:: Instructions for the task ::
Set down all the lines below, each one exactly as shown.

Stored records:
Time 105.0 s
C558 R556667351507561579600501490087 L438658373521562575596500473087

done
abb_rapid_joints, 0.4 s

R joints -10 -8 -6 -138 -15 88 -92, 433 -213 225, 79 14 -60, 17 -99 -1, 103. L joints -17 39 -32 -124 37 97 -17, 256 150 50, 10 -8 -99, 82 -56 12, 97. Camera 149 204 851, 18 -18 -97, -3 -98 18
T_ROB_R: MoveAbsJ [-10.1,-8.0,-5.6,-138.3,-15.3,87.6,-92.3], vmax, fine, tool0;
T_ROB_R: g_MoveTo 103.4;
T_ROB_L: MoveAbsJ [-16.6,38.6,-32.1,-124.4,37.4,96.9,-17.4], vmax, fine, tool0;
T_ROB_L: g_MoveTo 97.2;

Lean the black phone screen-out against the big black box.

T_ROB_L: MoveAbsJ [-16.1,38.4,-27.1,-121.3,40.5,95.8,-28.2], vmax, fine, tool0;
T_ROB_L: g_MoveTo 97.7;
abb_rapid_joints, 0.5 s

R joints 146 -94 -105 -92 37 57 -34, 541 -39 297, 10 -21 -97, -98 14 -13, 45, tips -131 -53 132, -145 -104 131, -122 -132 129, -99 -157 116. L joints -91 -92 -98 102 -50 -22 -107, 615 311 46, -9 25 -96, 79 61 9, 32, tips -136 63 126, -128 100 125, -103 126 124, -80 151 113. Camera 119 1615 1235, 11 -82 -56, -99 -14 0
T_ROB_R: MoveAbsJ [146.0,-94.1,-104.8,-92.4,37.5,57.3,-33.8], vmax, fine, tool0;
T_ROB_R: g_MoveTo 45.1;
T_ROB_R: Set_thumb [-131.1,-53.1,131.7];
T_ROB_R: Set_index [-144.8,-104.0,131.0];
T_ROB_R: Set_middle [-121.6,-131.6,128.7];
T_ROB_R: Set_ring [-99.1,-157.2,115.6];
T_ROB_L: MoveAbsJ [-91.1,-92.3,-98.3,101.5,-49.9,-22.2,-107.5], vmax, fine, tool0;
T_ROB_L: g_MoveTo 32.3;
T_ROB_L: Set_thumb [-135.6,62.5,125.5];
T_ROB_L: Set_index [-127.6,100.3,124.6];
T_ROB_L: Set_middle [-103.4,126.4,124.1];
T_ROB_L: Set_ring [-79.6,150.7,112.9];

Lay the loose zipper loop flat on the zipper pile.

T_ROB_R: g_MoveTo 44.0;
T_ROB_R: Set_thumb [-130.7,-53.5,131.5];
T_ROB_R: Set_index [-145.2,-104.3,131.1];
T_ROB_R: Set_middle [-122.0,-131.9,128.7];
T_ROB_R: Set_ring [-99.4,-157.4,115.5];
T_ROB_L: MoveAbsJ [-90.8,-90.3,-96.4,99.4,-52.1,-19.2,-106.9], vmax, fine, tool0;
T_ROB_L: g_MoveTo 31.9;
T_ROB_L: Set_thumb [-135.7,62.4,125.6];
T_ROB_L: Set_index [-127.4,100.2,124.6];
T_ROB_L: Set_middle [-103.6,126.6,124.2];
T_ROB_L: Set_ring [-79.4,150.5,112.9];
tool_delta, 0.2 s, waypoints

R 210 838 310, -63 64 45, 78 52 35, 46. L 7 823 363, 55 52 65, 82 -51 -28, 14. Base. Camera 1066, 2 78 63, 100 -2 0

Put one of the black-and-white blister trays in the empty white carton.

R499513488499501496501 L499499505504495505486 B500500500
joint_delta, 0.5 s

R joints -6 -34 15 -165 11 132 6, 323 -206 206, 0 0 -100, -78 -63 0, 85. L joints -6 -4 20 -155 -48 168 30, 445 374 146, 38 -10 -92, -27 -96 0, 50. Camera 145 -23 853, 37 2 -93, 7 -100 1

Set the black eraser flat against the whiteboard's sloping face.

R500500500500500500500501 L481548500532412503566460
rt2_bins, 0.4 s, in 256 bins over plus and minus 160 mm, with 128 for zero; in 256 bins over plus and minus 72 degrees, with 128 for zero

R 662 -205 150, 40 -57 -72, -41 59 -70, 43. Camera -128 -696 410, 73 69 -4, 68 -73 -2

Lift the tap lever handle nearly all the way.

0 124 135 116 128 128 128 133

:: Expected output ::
Time 105.0 s
C558 R556667351507561579600501490087 L438658373521562575596500473087

done
abb_rapid_joints, 0.4 s

R joints -10 -8 -6 -138 -15 88 -92, 433 -213 225, 79 14 -60, 17 -99 -1, 103. L joints -17 39 -32 -124 37 97 -17, 256 150 50, 10 -8 -99, 82 -56 12, 97. Camera 149 204 851, 18 -18 -97, -3 -98 18
T_ROB_R: MoveAbsJ [-10.1,-8.0,-5.6,-138.3,-15.3,87.6,-92.3], vmax, fine, tool0;
T_ROB_R: g_MoveTo 103.4;
T_ROB_L: MoveAbsJ [-16.6,38.6,-32.1,-124.4,37.4,96.9,-17.4], vmax, fine, tool0;
T_ROB_L: g_MoveTo 97.2;

Lean the black phone screen-out against the big black box.

T_ROB_L: MoveAbsJ [-16.1,38.4,-27.1,-121.3,40.5,95.8,-28.2], vmax, fine, tool0;
T_ROB_L: g_MoveTo 97.7;
abb_rapid_joints, 0.5 s

R joints 146 -94 -105 -92 37 57 -34, 541 -39 297, 10 -21 -97, -98 14 -13, 45, tips -131 -53 132, -145 -104 131, -122 -132 129, -99 -157 116. L joints -91 -92 -98 102 -50 -22 -107, 615 311 46, -9 25 -96, 79 61 9, 32, tips -136 63 126, -128 100 125, -103 126 124, -80 151 113. Camera 119 1615 1235, 11 -82 -56, -99 -14 0
T_ROB_R: MoveAbsJ [146.0,-94.1,-104.8,-92.4,37.5,57.3,-33.8], vmax, fine, tool0;
T_ROB_R: g_MoveTo 45.1;
T_ROB_R: Set_thumb [-131.1,-53.1,131.7];
T_ROB_R: Set_index [-144.8,-104.0,131.0];
T_ROB_R: Set_middle [-121.6,-131.6,128.7];
T_ROB_R: Set_ring [-99.1,-157.2,115.6];
T_ROB_L: MoveAbsJ [-91.1,-92.3,-98.3,101.5,-49.9,-22.2,-107.5], vmax, fine, tool0;
T_ROB_L: g_MoveTo 32.3;
T_ROB_L: Set_thumb [-135.6,62.5,125.5];
T_ROB_L: Set_index [-127.6,100.3,124.6];
T_ROB_L: Set_middle [-103.4,126.4,124.1];
T_ROB_L: Set_ring [-79.6,150.7,112.9];

Lay the loose zipper loop flat on the zipper pile.

T_ROB_R: g_MoveTo 44.0;
T_ROB_R: Set_thumb [-130.7,-53.5,131.5];
T_ROB_R: Set_index [-145.2,-104.3,131.1];
T_ROB_R: Set_middle [-122.0,-131.9,128.7];
T_ROB_R: Set_ring [-99.4,-157.4,115.5];
T_ROB_L: MoveAbsJ [-90.8,-90.3,-96.4,99.4,-52.1,-19.2,-106.9], vmax, fine, tool0;
T_ROB_L: g_MoveTo 31.9;
T_ROB_L: Set_thumb [-135.7,62.4,125.6];
T_ROB_L: Set_index [-127.4,100.2,124.6];
T_ROB_L: Set_middle [-103.6,126.6,124.2];
T_ROB_L: Set_ring [-79.4,150.5,112.9];
tool_delta, 0.2 s, waypoints

R 210 838 310, -63 64 45, 78 52 35, 46. L 7 823 363, 55 52 65, 82 -51 -28, 14. Base. Camera 1066, 2 78 63, 100 -2 0

Put one of the black-and-white blister trays in the empty white carton.

R499513488499501496501 L499499505504495505486 B500500500
joint_delta, 0.5 s

R joints -6 -34 15 -165 11 132 6, 323 -206 206, 0 0 -100, -78 -63 0, 85. L joints -6 -4 20 -155 -48 168 30, 445 374 146, 38 -10 -92, -27 -96 0, 50. Camera 145 -23 853, 37 2 -93, 7 -100 1

Set the black eraser flat against the whiteboard's sloping face.

R500500500500500500500501 L481548500532412503566460
rt2_bins, 0.4 s, in 256 bins over plus and minus 160 mm, with 128 for zero; in 256 bins over plus and minus 72 degrees, with 128 for zero

R 662 -205 150, 40 -57 -72, -41 59 -70, 43. Camera -128 -696 410, 73 69 -4, 68 -73 -2

Lift the tap lever handle nearly all the way.

0 124 135 116 128 128 128 133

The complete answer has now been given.